Tuesday 30 October 2012

Gelin ata binmiş "ya nasip" demiş

- Annemin, gelecekle ilgili belirsiz bir duruma karşı ümitsizliğe kapılmamamız için sık sık sarfettiği sözdür bu. Hatta ben uzun süre bu atasözünün annemin fabrikasyonu olduğuna inanmıştım. Öyle olmadığını büyüyünce anladım. Son zamanlarda ben de sık sık kullanır oldum bu sözü. Lakin durum şu ki, annem, benim aksime pozitif, neşeli, güler yüzlü bir insan olmakla birlikte, umutsuzluğa kapıldığı nadir görülmüştür. Demem o ki, annemin umut besleyen cümleler kurması normal, benim bu tarz sözler etmem normal değil. Sanırım hayata pozitif bakamasam da, kaderciliğe doğru kararlı adımlarla ilerliyorum.

- Bugün kendime devasa bir tabak meyve salatası hazırladım ve en azından yarısını yiyebilmeyi başardım. Mutluyum zira meyveden nefret ediyorum, meyve görmek bile yer yer içimi kaldırıyor, ama Allah kahretsin ki hepsi ayrı ayrı birer vitamin deposu, sağlık hangarı. Midem bulanmadan belli miktarda meyveyi sindirebilmiş olmanın haklı gururunu yaşıyorum o yüzden.

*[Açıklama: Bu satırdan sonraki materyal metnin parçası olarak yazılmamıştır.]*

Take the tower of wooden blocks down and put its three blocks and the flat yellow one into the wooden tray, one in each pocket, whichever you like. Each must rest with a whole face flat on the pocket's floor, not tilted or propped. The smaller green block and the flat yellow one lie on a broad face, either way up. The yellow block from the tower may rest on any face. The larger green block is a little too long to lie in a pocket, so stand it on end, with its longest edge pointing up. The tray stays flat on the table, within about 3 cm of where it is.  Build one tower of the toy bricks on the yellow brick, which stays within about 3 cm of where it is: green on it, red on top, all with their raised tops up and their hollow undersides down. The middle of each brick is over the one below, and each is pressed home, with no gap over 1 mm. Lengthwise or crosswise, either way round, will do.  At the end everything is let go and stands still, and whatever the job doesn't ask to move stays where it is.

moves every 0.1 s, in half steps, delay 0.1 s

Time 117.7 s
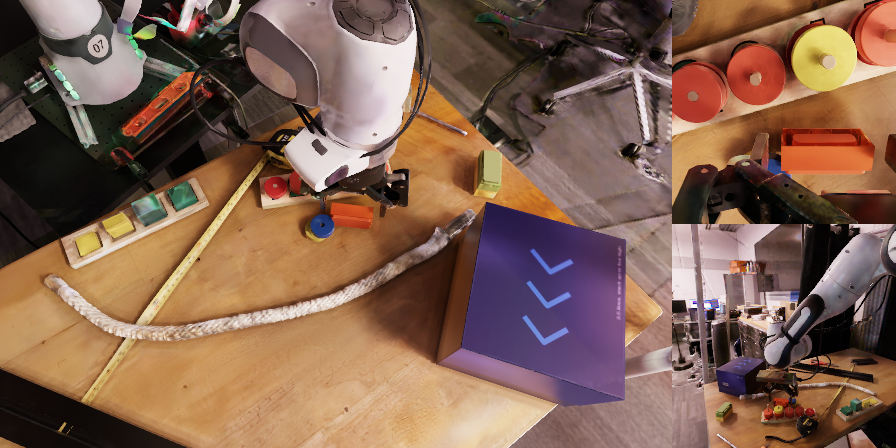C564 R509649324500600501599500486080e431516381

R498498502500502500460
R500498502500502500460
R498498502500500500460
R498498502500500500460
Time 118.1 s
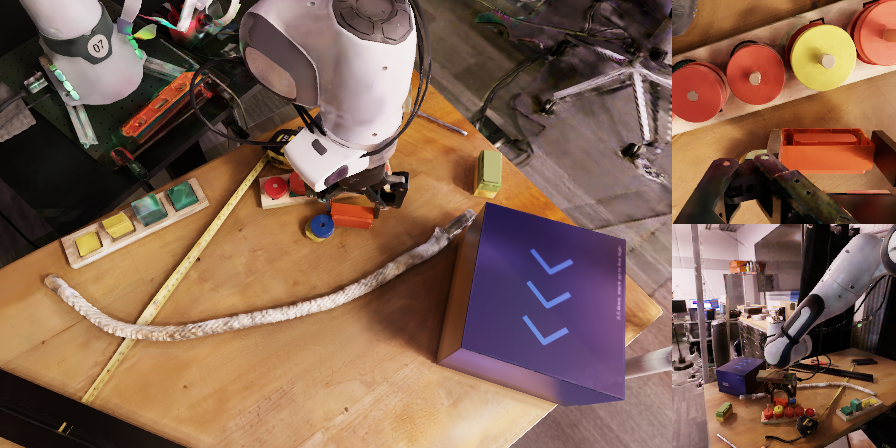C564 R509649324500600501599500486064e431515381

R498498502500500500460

- Öf, bir insan kendisiyle ve çevresiyle ilgili bu denli boş ve saçma konuşabilme takatini nasıl bulabilir ya! Eskiden günlüklerime de bu tarz yazardım ve akil yaşlara eriştiğimde icra ettiğim saçmalığın farkına varıp, günlüklerimi yağ tenekesinden bozma bir kömür tenekesinde hunharca yakmıştım. Hatta bunu şurada, bloga yazdığım ilk yazıda belgelendirmiştim hatırlarsanız.

- Aranızda her kim şu yazıda herhangi bir mantık aramaya kalkarsa tiz kellesi vurula! Okuyun sonra, "he he" deyin geçin!

- "Stream of counsciousness" kafasına az kaldı canlar, dayanın!